= Inverted cross =

Religious symbol

An inverted cross

The inverted cross (𐕣), also known as the upside-down cross, is a symbol that has been used in both Christian and anti-Christian contexts. Historically, it is most commonly associated with Saint Peter, who, according to tradition, was crucified upside down and for whom the symbol represents humility and martyrdom. In the modern era, the inverted Latin cross has also been adopted in anti-Christian and Satanic symbolism to signify opposition to Christianity.

==Christian symbolism==

The inverted cross is traditionally known as the Cross of Saint Peter, Crux Inversa, or Petrine Cross. According to Christian tradition, Saint Peter was crucified upside down, as he did not consider himself worthy to die in the same manner as Jesus. As a result, the symbol has been used in Christian iconography, particularly within the Catholic Church, as a symbol of humility.

==Anti-Christian use==
In the 19th and 20th centuries, some anti-Christian groups, occult traditions, and Satanic movements repurposed the inverted cross as a symbol of defiance against Christianity. Unlike its use in Christian tradition, here it is meant to invert or subvert Christian teachings. The inverted cross is a recurring motif in metal music, particularly black metal, in congruity with its anti-Christian themes.

===In literature===
Joris-Karl Huysmans' novel Là-bas (1891) describes a Black Mass where participants wear vestments with inverted crosses. The character 'Docteur Johannès' was based on the 19th-century French mystic Eugène Vintras (1807–1875), who incorporated the Petrine Cross into his vestments, particularly on his stole, as part of his movement's esoteric Christian symbolism.
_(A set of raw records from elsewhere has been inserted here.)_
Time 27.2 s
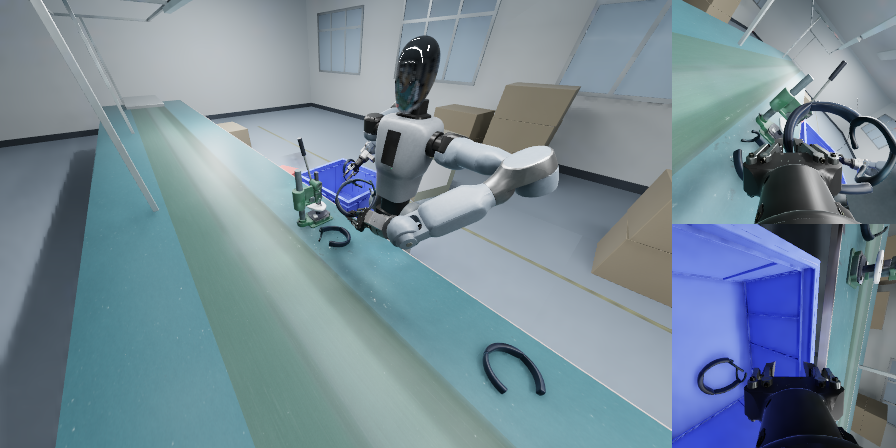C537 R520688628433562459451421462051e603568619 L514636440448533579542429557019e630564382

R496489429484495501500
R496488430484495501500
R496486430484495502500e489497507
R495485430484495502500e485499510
The Inverted Cross (La Cruz Invertida) by Argentine writer Marcos Aguinis (1970) is a political and social novel set in an unnamed Latin American country, exploring themes of upheaval, identity, and dictatorship. It critically examines human contradictions and the continent's struggles for unity.

===In popular culture===
Many horror films use inverted crosses as part of their imagery and marketing, especially if the film involves demonic themes. Examples include The Amityville Horror, The Conjuring, Paranormal Activity, and 28 Years Later. At the end of Rosemary's Baby, an upside down cross hangs over the bassinet containing Satan's son.

In the 2001 band Gorillaz, Murdoc, the self-proclaimed leader of the band and bassist, is a satanist and wears the inverted cross.

Glen Benton of the band Deicide branded an inverted cross onto his forehead.

Former Black Sabbath drummer Bill Ward suggested that the use of an inverted cross on the inner gatefold sleeve of their debut album by their label Vertigo may have been a promotional ploy or a misunderstanding of the nature of the group.

Then-indie hip hop artist Tyler, the Creator drew the cross on his forehead for his portrait in the deluxe album cover for his 2011 album Goblin. Similarly, experimental trap artist Playboi Carti utilized the upside down cross for his 2020 album Whole Lotta Red. On the cover, Carti is depicted wearing an inverted crucifix pendant. This piece of jewelry has remained a staple with his outfits, and his fellow Opium signee Ken Carson has inserted the iconography into the cover for his 2023 album A Great Chaos.